When symptoms occur, patients are usually unaware of their difficulties. The most common symptom observed in patients with the leptomeningeal disease is severe and permanent headache, often associated with seizures.
Other symptoms of the leptomeningeal disease include:
- Speech problems
- Poor concentration
- Memory loss
- Difficulty breathing
leptomeningeal has a variety of symptoms, including cranial nervus deficit, radicular pain, headache, back pain, visual impairment, diplopia, hearing loss, psychiatric disorders, seizures, horse equine syndrome.
Malignant cell findings in LCS cytology provide a gold-standard for leptomeningeal diagnosis. The first lumbar pungi will provide a sensitivity of only 50-60%, the second lumbar function will increase the sensitivity to 80%.
If malignant cells are not visible, analysis of protein levels can be informative. Especially in protein levels above 45 mg/dL seen in 63-90% of patients with leptomeningeal. Another useful parameter for predicting carcinomatous pathology is the high LCS pressure seen in 33-79% of patients with leptomeningeal, and glucose levels decreased in 24-62% of patients.
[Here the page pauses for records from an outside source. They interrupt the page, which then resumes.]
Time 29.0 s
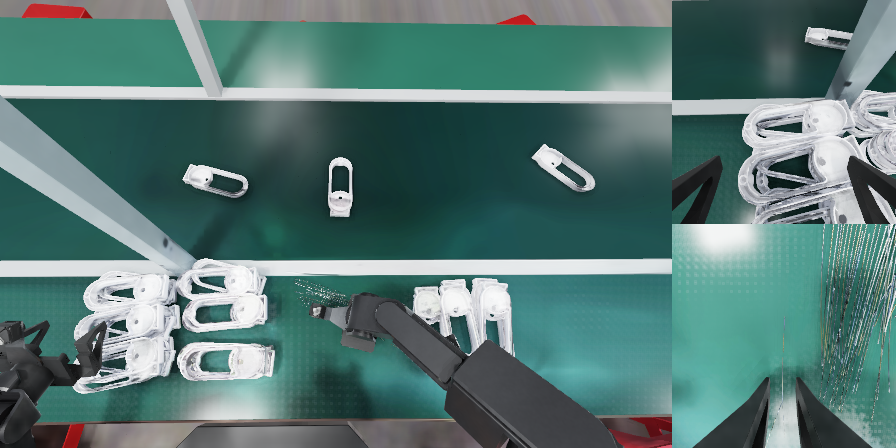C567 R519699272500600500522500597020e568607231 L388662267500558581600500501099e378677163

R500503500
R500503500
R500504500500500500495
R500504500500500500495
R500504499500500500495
How to handle leptomeningeal disease?
Leptomeningeal disease, also known as Paget’s disease, is an autoimmune disorder that affects nerves in the head and neck. Paget’s disease is sometimes referred to as the involvement of the central nervous system, but this is not true because it is not affected by the spinal cord; however, it is influenced by the brain, especially the central nervous system.
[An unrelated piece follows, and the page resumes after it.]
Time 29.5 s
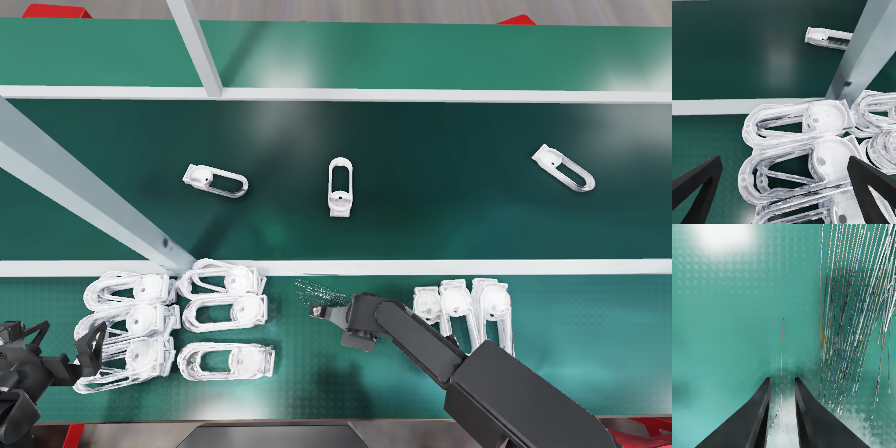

The disease is more prevalent in women than in men, with the incidence rate of women being two to three times that of men. Since the disease attacks the brain, symptoms will include:
- Muscle stiffness
- Numbness or
- Difficulty swallowing
- View issues
- Tingling in the arms or legs
How to Treat It? Unfortunately, there is no cure for the leptomeningeal disease, although it can be treated using radiation and chemotherapy, with many patients eventually regaining full mobility.
Symptoms can be treated using a combination of conventional treatments and complementary and alternative medicine treatments. Many patients report success using a combination of conventional treatments and complementary therapies.
Others have had great success with natural herbal remedies and homeopathic treatments to help alleviate the symptoms of Paget’s disease and to avoid relapse.
The incidence rate of Paget’s disease in patients who do not have a history of cancer in their family is 2%, but this still makes this a serious disease with many consequences.
Treatment and recovery rate depends on how advanced the disease is, the extent of its impact on daily life, the age and health of the patient, the nature and extent of the symptoms of the disease, and the extent to which the patient prefers to pursue treatment.
It is important that patients are aware of the complications associated with leptomeningeal disease and that they are aware of the treatment options available to them. Also, patients should be informed of the cancer risks associated with Paget’s disease and be aware of the need to monitor themselves for signs of relapse.